公園として整備され、観光客で賑わう金沢城公園。実は、金沢城公園は整備されてまだ20年ほどしか経っていない。というのも、この金沢城公園、以前は金沢大学のキャンパスだったのである。
金沢城公園にある石碑。「金沢大学誕生の地」と記されている。
城郭全域を大学のキャンパスにするのは大変珍しく、金沢大学以外ではドイツのハイデルベルク大学ぐらいであったそうだ。そもそも、金沢城公園は時代とともに宗教・政治・軍事・学術の拠点として移り変わってきた歴史を持つ。幕藩体制が終わりを告げ、明治に入ると、金沢城跡には陸軍第九師団司令部や歩兵第七連隊などが第二次世界大戦終戦まで置かれた。
戦後は昭和二十四年(1949)に金沢大学の丸の内キャンパスとなり、お城の大学として親しまれていた。
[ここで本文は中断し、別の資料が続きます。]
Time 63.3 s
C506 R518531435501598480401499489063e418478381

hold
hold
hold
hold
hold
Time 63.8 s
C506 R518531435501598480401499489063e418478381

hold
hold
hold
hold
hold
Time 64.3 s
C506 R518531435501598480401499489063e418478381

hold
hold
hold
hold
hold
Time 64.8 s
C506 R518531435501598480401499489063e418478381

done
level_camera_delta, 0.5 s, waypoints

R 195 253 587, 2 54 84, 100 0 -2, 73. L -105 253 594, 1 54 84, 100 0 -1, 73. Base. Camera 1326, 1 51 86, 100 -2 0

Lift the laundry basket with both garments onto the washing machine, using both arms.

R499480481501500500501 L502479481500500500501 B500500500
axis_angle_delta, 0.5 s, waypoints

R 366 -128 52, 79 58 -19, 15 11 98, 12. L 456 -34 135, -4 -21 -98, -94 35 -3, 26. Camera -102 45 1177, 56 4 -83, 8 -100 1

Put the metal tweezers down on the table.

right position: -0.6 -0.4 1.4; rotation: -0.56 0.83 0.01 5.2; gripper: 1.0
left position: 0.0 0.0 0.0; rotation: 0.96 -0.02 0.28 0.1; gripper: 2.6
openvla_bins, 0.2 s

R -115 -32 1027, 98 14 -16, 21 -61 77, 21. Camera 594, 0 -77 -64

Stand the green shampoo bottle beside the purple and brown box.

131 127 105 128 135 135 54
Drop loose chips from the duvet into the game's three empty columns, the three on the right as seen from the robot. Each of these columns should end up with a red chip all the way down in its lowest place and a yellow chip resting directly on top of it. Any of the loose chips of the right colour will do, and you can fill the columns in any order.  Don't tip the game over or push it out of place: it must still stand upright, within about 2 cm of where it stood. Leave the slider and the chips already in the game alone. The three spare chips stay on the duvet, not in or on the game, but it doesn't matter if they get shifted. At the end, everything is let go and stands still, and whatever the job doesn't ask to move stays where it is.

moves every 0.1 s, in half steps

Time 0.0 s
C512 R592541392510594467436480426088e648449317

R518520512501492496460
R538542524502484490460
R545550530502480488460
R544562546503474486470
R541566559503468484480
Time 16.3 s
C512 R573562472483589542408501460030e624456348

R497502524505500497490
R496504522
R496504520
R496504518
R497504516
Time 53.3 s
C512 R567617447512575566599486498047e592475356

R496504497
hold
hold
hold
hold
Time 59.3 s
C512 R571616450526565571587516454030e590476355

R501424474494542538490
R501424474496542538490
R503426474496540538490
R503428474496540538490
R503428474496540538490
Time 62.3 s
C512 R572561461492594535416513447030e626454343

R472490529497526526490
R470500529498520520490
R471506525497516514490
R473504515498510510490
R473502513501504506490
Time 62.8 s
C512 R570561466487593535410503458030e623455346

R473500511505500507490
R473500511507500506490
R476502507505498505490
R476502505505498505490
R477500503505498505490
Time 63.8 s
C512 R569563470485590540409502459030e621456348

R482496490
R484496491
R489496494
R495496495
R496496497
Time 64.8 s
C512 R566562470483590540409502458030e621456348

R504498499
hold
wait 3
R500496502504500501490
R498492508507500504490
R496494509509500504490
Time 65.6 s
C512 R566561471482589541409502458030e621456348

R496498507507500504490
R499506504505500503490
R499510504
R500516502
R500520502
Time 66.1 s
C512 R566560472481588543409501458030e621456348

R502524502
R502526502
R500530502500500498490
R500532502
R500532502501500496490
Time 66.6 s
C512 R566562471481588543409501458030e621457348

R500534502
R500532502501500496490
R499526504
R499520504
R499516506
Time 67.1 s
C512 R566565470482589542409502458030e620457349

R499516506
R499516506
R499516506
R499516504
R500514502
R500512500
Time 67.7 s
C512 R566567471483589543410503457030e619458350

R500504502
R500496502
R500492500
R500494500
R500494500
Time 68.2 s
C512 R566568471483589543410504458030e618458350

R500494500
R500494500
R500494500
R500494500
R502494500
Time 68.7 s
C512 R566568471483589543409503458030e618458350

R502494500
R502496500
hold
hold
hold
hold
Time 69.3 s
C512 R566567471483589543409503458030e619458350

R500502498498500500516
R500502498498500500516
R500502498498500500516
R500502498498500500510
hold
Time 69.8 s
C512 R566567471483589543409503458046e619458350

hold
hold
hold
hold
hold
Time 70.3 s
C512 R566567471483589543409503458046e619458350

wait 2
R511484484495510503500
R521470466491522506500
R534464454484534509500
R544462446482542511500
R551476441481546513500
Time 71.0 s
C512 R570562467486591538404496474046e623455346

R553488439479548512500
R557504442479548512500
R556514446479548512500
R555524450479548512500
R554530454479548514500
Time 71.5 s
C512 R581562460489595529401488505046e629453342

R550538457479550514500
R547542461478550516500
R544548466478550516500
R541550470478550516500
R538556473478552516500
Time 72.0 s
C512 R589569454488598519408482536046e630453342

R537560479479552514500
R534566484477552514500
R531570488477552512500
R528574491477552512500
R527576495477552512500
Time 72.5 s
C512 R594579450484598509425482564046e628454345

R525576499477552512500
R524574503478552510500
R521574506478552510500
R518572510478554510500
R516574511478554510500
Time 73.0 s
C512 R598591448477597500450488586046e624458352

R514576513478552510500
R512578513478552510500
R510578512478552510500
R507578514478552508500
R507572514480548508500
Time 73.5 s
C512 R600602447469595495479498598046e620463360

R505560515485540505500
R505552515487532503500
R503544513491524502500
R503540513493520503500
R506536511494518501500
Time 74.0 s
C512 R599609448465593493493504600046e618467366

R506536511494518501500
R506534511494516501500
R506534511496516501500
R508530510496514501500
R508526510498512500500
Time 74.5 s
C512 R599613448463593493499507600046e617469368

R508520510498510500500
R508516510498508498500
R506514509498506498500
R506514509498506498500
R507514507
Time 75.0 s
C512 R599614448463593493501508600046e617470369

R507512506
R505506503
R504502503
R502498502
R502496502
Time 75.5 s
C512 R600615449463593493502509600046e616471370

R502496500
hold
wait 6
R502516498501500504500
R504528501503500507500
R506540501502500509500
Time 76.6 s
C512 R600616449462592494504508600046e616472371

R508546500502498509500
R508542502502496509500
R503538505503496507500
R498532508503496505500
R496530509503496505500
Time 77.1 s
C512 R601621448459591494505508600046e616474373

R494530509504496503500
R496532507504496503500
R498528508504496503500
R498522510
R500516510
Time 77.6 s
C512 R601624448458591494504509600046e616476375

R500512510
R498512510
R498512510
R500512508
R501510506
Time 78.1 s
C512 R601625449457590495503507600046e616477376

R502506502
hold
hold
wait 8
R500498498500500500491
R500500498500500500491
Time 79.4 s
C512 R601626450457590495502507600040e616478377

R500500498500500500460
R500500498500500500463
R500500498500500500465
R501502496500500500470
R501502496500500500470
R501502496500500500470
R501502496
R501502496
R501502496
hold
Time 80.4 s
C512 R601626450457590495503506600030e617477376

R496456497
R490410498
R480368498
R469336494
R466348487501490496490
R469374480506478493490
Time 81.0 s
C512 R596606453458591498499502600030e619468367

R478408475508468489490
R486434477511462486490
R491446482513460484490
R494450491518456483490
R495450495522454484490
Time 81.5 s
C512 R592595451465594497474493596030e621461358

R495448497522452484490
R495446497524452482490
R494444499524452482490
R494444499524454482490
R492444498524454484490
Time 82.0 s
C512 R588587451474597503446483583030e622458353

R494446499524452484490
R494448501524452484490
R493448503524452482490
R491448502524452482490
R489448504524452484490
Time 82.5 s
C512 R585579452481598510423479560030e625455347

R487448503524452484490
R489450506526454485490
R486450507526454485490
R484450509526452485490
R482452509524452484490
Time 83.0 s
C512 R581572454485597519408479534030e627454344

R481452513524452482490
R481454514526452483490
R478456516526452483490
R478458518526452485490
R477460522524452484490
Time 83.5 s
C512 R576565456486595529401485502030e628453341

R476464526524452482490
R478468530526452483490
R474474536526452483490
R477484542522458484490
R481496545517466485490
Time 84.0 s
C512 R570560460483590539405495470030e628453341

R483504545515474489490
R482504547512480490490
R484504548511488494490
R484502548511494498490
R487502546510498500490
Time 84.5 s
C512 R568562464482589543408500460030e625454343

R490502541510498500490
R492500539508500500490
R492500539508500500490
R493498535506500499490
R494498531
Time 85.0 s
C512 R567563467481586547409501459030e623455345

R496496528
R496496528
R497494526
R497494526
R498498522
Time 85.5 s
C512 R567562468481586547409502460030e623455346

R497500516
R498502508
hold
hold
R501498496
その後金沢大学は、丸の内のほか、小立野地区に点在していた学部と併せて角間地区に総合移転することが決定し、平成元年(1989)の法学部・経済学部・文学部の移転を皮切りに、1995年には「お城のキャンパス」は完全に姿を消した。
1996年には石川県が金沢城跡を国から取得、以降金沢城跡は公園として整備され、復元事業も進むことになった。